Dalam kesepakatan yang ditandatangani baru-baru ini, satelit besutan VinSpace akan menumpang program misi berbagi tumpangan (rideshare) bernama Transporter. Program ini memungkinkan beberapa korporasi mengirimkan satelit mereka menggunakan satu roket yang sama, sehingga menekan biaya operasional peluncuran secara signifikan.

Melalui proyek perdana ini, VinSpace berencana menguji coba teknologi satelit rancangan mandiri langsung di orbit. Uji coba tersebut diharapkan menjadi fondasi penting bagi pengembangan layanan komersial mereka di masa depan.
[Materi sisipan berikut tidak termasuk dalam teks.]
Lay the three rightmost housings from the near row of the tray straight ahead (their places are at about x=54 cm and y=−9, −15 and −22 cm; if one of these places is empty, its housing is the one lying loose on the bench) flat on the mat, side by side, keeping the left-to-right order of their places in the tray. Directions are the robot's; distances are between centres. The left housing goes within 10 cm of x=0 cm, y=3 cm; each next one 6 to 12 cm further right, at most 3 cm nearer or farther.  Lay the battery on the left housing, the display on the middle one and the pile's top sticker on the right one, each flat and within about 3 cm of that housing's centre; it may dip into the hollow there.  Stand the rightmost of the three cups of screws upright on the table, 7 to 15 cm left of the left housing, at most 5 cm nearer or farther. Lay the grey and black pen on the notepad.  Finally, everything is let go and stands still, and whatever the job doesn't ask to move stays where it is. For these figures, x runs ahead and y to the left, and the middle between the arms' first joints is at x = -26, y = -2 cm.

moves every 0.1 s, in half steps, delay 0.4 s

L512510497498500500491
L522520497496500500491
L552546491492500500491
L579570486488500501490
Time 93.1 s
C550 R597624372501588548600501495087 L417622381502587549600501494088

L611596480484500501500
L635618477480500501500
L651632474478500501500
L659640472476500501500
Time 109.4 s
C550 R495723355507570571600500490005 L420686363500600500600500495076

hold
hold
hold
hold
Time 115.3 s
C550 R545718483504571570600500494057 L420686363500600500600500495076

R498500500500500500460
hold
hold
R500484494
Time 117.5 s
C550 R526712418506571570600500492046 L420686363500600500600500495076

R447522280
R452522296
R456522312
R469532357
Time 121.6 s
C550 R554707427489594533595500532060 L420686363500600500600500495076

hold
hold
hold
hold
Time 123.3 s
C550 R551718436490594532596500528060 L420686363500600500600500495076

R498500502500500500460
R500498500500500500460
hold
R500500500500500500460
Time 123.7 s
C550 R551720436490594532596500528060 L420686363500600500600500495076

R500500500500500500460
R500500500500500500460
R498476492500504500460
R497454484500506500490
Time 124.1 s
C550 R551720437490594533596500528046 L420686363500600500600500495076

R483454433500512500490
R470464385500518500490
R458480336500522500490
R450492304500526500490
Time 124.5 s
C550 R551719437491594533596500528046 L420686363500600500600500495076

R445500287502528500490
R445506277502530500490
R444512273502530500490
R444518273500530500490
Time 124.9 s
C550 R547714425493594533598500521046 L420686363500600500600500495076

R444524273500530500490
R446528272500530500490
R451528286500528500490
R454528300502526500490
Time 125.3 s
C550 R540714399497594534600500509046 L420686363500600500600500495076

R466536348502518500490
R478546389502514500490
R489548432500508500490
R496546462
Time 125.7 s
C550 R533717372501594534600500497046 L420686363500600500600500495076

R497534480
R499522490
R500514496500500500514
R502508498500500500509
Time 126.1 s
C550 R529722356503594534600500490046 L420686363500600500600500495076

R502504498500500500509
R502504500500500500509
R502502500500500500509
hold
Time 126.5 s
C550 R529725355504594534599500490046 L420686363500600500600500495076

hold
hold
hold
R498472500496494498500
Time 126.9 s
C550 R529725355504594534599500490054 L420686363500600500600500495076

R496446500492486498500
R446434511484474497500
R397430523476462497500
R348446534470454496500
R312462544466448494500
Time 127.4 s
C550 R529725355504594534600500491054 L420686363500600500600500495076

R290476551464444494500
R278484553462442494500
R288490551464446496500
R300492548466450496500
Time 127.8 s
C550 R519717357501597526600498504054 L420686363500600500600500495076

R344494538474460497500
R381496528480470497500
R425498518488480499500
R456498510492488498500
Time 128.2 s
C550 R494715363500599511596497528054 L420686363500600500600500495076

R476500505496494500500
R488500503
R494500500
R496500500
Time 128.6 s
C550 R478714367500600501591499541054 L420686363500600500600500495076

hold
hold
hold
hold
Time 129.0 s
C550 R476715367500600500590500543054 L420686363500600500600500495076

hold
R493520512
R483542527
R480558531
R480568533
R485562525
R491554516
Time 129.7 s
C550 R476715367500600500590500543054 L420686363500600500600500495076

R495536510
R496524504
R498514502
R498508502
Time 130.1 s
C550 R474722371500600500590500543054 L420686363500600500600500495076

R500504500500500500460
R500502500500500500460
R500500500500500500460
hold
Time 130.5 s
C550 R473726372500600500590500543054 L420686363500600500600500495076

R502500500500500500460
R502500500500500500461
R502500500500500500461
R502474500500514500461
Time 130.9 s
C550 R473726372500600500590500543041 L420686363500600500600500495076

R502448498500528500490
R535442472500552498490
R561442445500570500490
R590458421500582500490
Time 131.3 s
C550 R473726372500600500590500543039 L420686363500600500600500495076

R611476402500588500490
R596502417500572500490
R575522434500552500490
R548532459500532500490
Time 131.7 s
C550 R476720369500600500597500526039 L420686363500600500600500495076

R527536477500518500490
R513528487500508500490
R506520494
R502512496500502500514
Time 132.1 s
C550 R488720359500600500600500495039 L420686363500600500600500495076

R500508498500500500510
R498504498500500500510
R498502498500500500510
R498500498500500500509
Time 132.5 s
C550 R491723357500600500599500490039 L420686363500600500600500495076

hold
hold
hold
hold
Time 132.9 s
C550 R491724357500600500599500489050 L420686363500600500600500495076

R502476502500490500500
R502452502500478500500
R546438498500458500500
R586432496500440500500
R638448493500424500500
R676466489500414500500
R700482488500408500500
CEO VinSpace, Thu Vu, menekankan bahwa akses transportasi luar angkasa yang andal merupakan kunci utama dalam merealisasikan inovasi satelit menjadi misi operasional yang sukses.

Kendati demikian, pihak VinSpace masih merahasiakan rincian spesifikasi satelit, jumlah unit yang akan dikirim ke luar angkasa, serta nilai kontrak investasi dengan SpaceX. VinSpace sendiri merupakan anak usaha Vingroup, konglomerasi terbesar di Vietnam yang didirikan oleh miliarder Pham Nhat Vuong, yang kini terus memperluas ekspansinya ke sektor teknologi tinggi seperti kendaraan listrik, kecerdasan buatan (AI), dan antariksa.

Kolaborasi ini sekaligus mempertegas ambisi Vietnam untuk menjadi salah satu kekuatan teknologi antariksa tingkat menengah di kawasan Asia Tenggara pada 2030. Pemerintah Vietnam sendiri telah merintis industri ini sejak meluncurkan satelit komunikasi pertamanya pada 2008, disusul pembukaan pusat sains antariksa di Hanoi serta pemberian izin uji coba internet satelit Starlink milik SpaceX di wilayah mereka.